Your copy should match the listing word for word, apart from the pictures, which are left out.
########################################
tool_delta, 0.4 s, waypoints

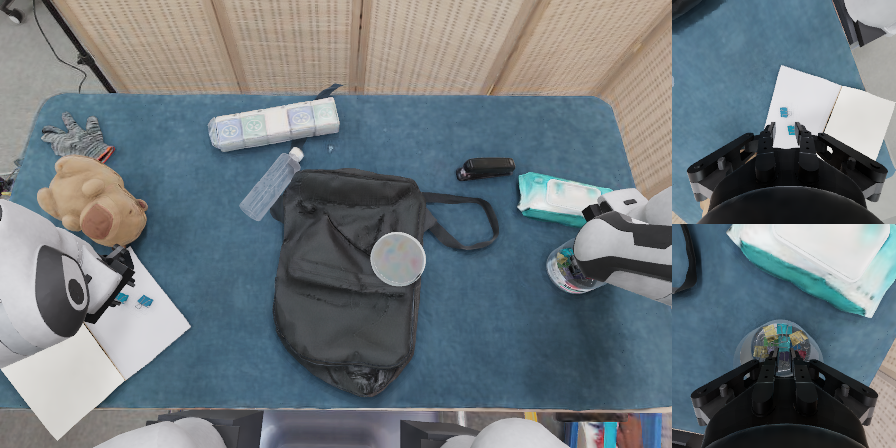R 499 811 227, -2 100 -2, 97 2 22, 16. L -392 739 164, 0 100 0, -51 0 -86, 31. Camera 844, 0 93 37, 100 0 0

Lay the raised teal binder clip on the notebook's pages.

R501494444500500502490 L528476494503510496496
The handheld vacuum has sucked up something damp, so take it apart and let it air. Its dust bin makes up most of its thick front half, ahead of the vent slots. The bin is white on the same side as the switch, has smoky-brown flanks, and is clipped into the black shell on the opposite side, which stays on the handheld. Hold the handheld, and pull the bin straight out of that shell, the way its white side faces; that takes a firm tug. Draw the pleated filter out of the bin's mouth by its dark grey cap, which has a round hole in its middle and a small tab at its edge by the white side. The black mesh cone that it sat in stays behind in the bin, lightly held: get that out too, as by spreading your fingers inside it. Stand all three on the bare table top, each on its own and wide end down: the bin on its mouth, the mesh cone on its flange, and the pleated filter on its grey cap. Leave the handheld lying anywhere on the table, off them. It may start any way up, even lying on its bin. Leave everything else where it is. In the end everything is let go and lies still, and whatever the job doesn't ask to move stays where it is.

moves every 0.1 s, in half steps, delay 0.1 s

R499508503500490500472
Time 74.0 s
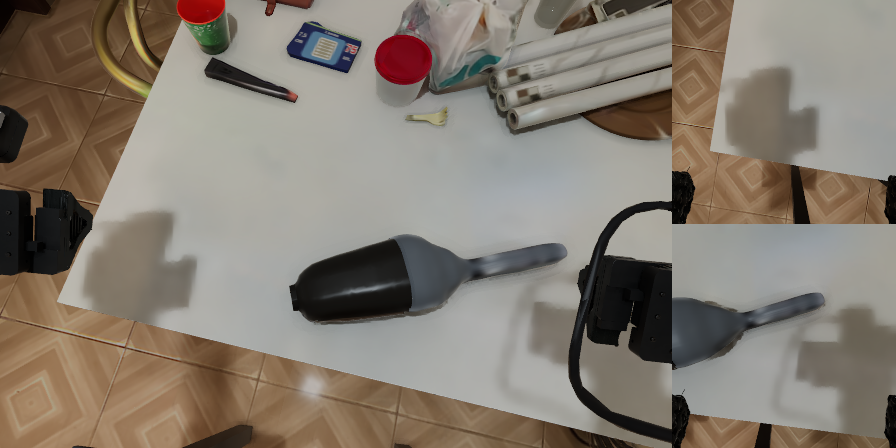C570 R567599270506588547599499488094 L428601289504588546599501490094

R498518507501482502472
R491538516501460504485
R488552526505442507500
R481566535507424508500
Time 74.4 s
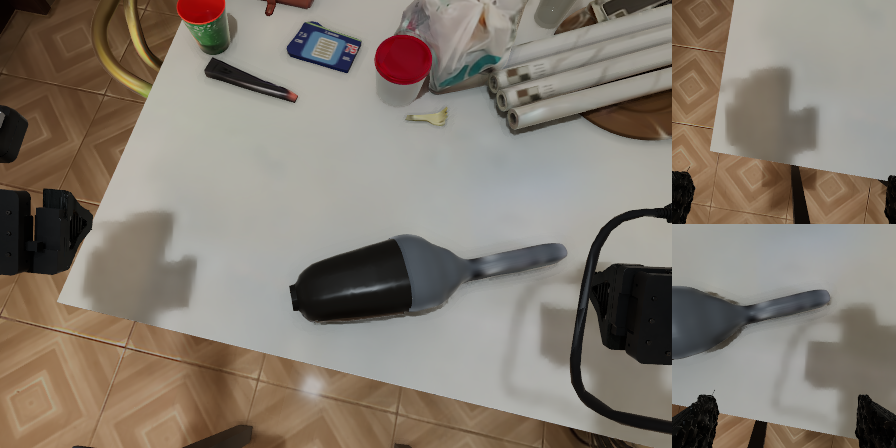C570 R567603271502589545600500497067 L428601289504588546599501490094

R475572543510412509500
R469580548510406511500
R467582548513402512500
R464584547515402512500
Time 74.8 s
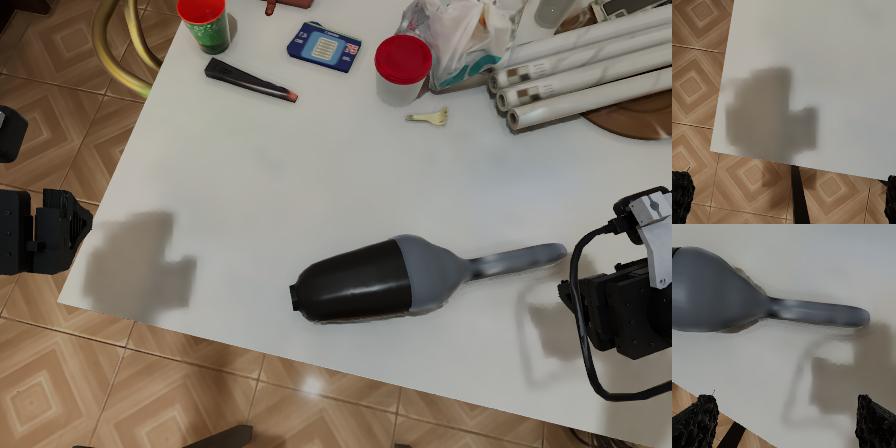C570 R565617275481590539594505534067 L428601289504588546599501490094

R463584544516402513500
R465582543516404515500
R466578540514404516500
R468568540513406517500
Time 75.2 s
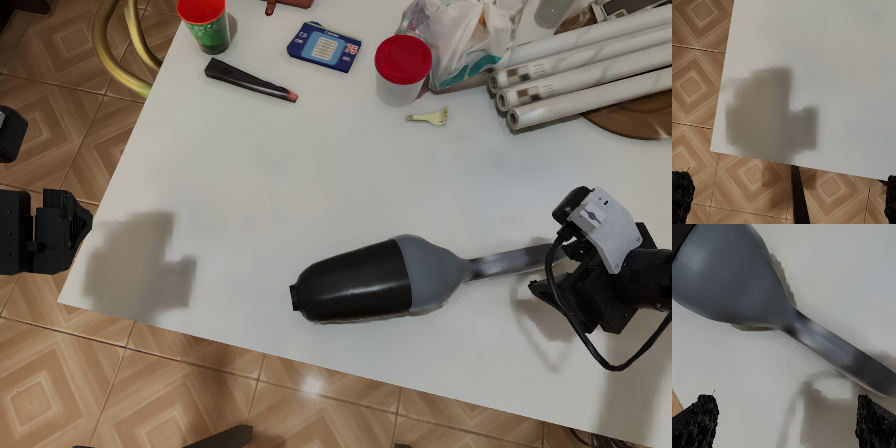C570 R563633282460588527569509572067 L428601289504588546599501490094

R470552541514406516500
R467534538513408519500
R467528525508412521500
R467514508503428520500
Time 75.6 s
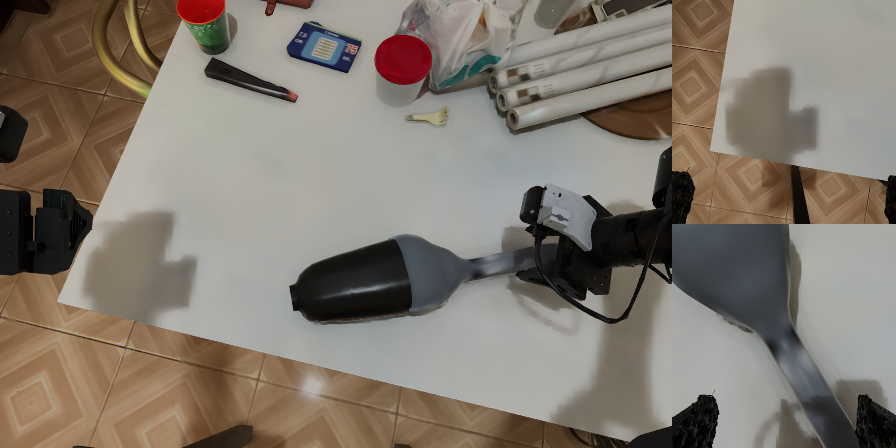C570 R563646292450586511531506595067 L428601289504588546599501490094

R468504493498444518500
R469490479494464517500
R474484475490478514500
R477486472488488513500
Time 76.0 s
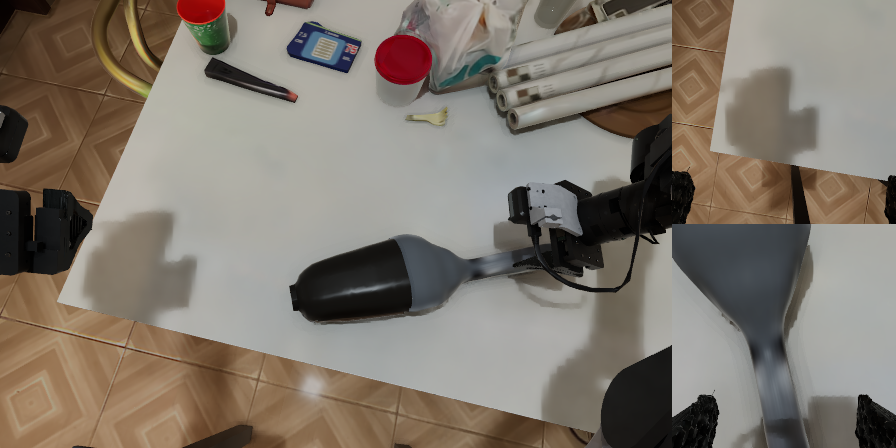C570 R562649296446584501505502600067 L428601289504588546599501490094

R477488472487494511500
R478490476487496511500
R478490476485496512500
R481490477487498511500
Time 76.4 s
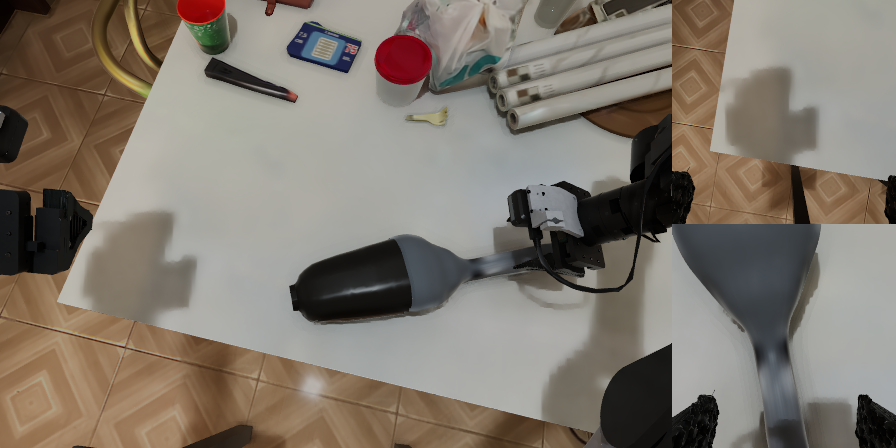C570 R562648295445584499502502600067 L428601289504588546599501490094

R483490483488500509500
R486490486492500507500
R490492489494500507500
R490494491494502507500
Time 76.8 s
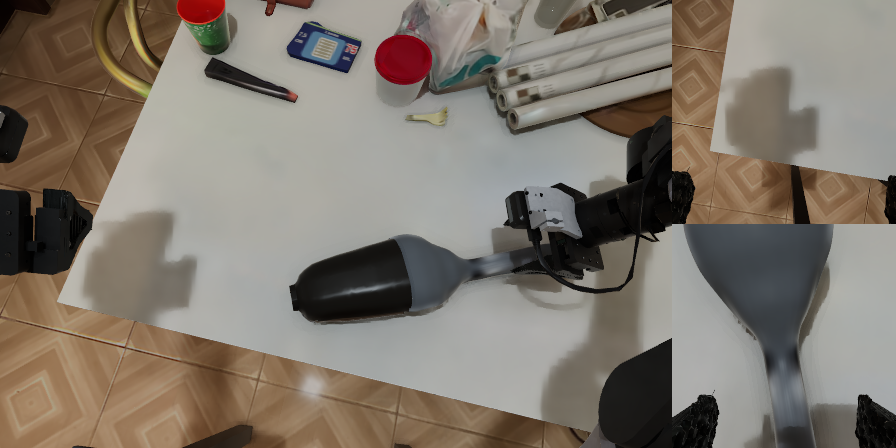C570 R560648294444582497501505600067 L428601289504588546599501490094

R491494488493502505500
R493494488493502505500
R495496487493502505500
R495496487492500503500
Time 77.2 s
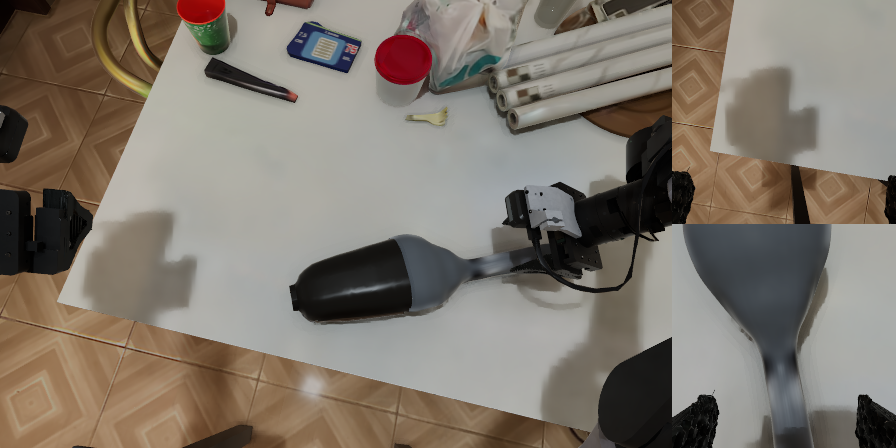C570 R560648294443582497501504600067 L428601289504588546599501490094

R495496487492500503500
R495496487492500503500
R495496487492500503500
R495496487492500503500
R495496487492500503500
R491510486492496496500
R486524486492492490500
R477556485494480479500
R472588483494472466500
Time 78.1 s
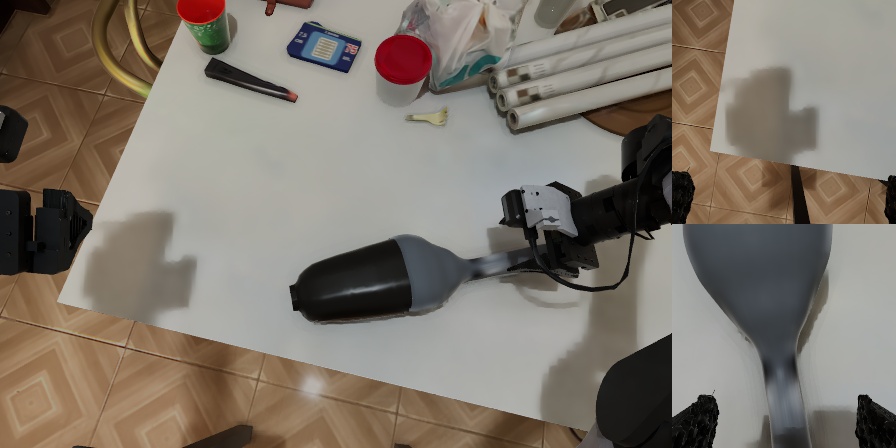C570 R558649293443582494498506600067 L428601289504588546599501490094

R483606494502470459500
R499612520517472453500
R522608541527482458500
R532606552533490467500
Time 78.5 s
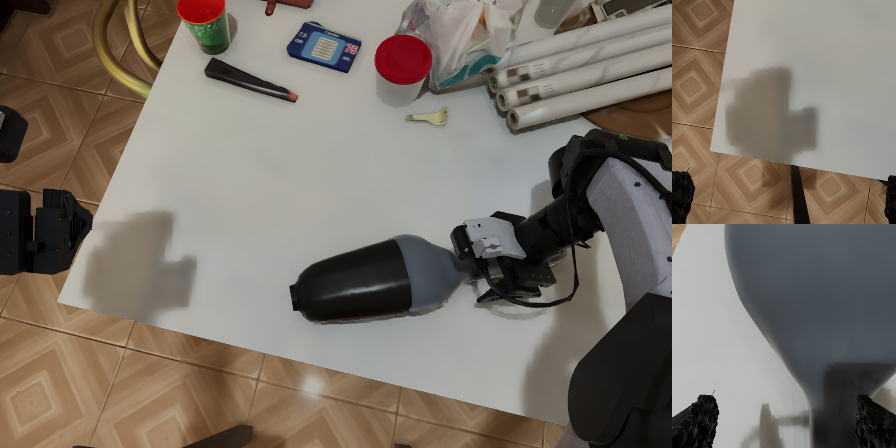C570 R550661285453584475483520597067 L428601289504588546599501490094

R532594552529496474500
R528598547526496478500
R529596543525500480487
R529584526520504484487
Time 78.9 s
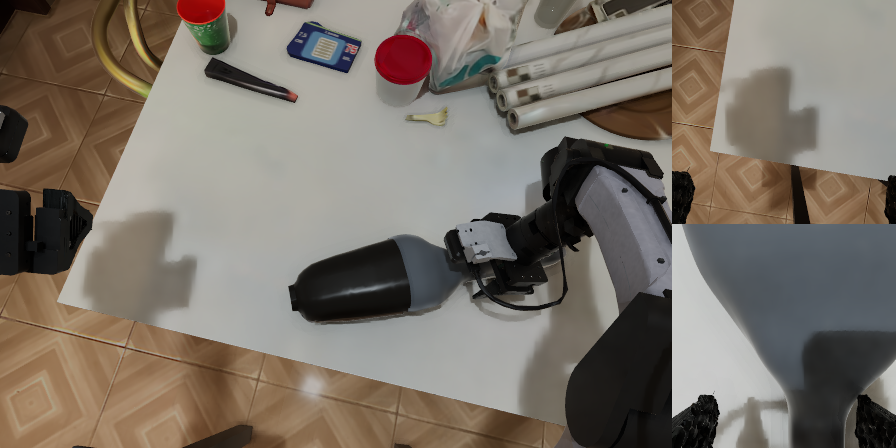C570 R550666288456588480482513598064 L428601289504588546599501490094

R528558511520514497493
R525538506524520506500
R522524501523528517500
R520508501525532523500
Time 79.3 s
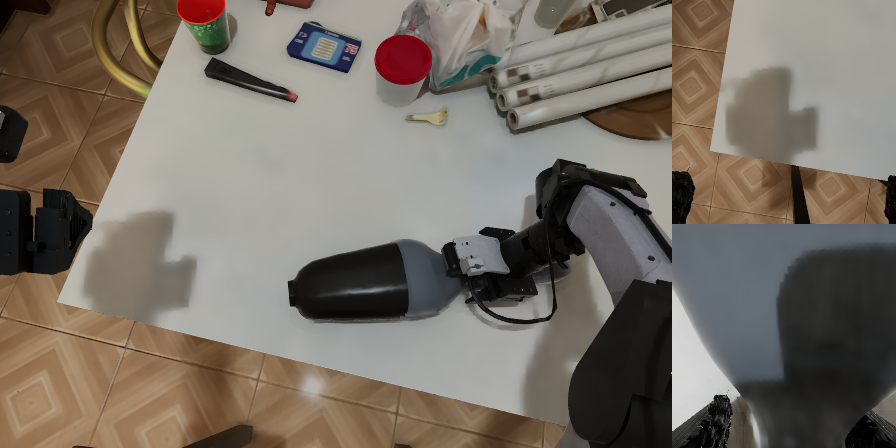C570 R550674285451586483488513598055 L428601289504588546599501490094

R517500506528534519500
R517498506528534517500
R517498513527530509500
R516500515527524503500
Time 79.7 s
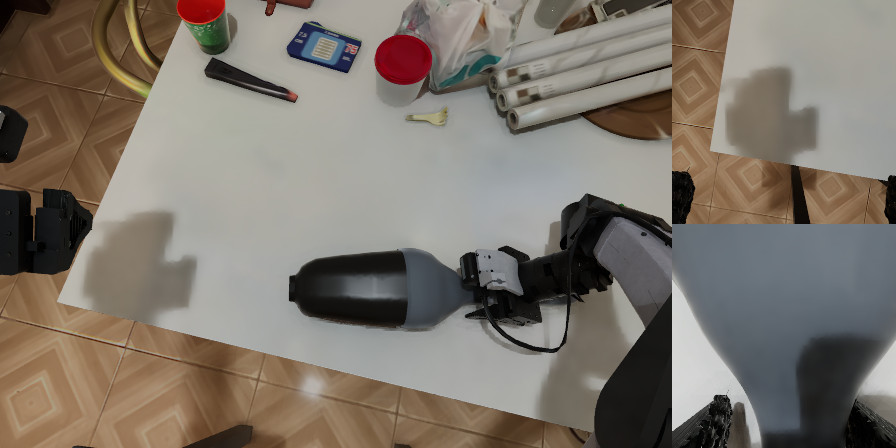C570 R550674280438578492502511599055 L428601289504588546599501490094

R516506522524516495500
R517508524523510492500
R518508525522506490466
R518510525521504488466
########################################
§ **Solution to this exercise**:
tool_delta, 0.4 s, waypoints

R 499 811 227, -2 100 -2, 97 2 22, 16. L -392 739 164, 0 100 0, -51 0 -86, 31. Camera 844, 0 93 37, 100 0 0

Lay the raised teal binder clip on the notebook's pages.

R501494444500500502490 L528476494503510496496
The handheld vacuum has sucked up something damp, so take it apart and let it air. Its dust bin makes up most of its thick front half, ahead of the vent slots. The bin is white on the same side as the switch, has smoky-brown flanks, and is clipped into the black shell on the opposite side, which stays on the handheld. Hold the handheld, and pull the bin straight out of that shell, the way its white side faces; that takes a firm tug. Draw the pleated filter out of the bin's mouth by its dark grey cap, which has a round hole in its middle and a small tab at its edge by the white side. The black mesh cone that it sat in stays behind in the bin, lightly held: get that out too, as by spreading your fingers inside it. Stand all three on the bare table top, each on its own and wide end down: the bin on its mouth, the mesh cone on its flange, and the pleated filter on its grey cap. Leave the handheld lying anywhere on the table, off them. It may start any way up, even lying on its bin. Leave everything else where it is. In the end everything is let go and lies still, and whatever the job doesn't ask to move stays where it is.

moves every 0.1 s, in half steps, delay 0.1 s

R499508503500490500472
Time 74.0 s
C570 R567599270506588547599499488094 L428601289504588546599501490094

R498518507501482502472
R491538516501460504485
R488552526505442507500
R481566535507424508500
Time 74.4 s
C570 R567603271502589545600500497067 L428601289504588546599501490094

R475572543510412509500
R469580548510406511500
R467582548513402512500
R464584547515402512500
Time 74.8 s
C570 R565617275481590539594505534067 L428601289504588546599501490094

R463584544516402513500
R465582543516404515500
R466578540514404516500
R468568540513406517500
Time 75.2 s
C570 R563633282460588527569509572067 L428601289504588546599501490094

R470552541514406516500
R467534538513408519500
R467528525508412521500
R467514508503428520500
Time 75.6 s
C570 R563646292450586511531506595067 L428601289504588546599501490094

R468504493498444518500
R469490479494464517500
R474484475490478514500
R477486472488488513500
Time 76.0 s
C570 R562649296446584501505502600067 L428601289504588546599501490094

R477488472487494511500
R478490476487496511500
R478490476485496512500
R481490477487498511500
Time 76.4 s
C570 R562648295445584499502502600067 L428601289504588546599501490094

R483490483488500509500
R486490486492500507500
R490492489494500507500
R490494491494502507500
Time 76.8 s
C570 R560648294444582497501505600067 L428601289504588546599501490094

R491494488493502505500
R493494488493502505500
R495496487493502505500
R495496487492500503500
Time 77.2 s
C570 R560648294443582497501504600067 L428601289504588546599501490094

R495496487492500503500
R495496487492500503500
R495496487492500503500
R495496487492500503500
R495496487492500503500
R491510486492496496500
R486524486492492490500
R477556485494480479500
R472588483494472466500
Time 78.1 s
C570 R558649293443582494498506600067 L428601289504588546599501490094

R483606494502470459500
R499612520517472453500
R522608541527482458500
R532606552533490467500
Time 78.5 s
C570 R550661285453584475483520597067 L428601289504588546599501490094

R532594552529496474500
R528598547526496478500
R529596543525500480487
R529584526520504484487
Time 78.9 s
C570 R550666288456588480482513598064 L428601289504588546599501490094

R528558511520514497493
R525538506524520506500
R522524501523528517500
R520508501525532523500
Time 79.3 s
C570 R550674285451586483488513598055 L428601289504588546599501490094

R517500506528534519500
R517498506528534517500
R517498513527530509500
R516500515527524503500
Time 79.7 s
C570 R550674280438578492502511599055 L428601289504588546599501490094

R516506522524516495500
R517508524523510492500
R518508525522506490466
R518510525521504488466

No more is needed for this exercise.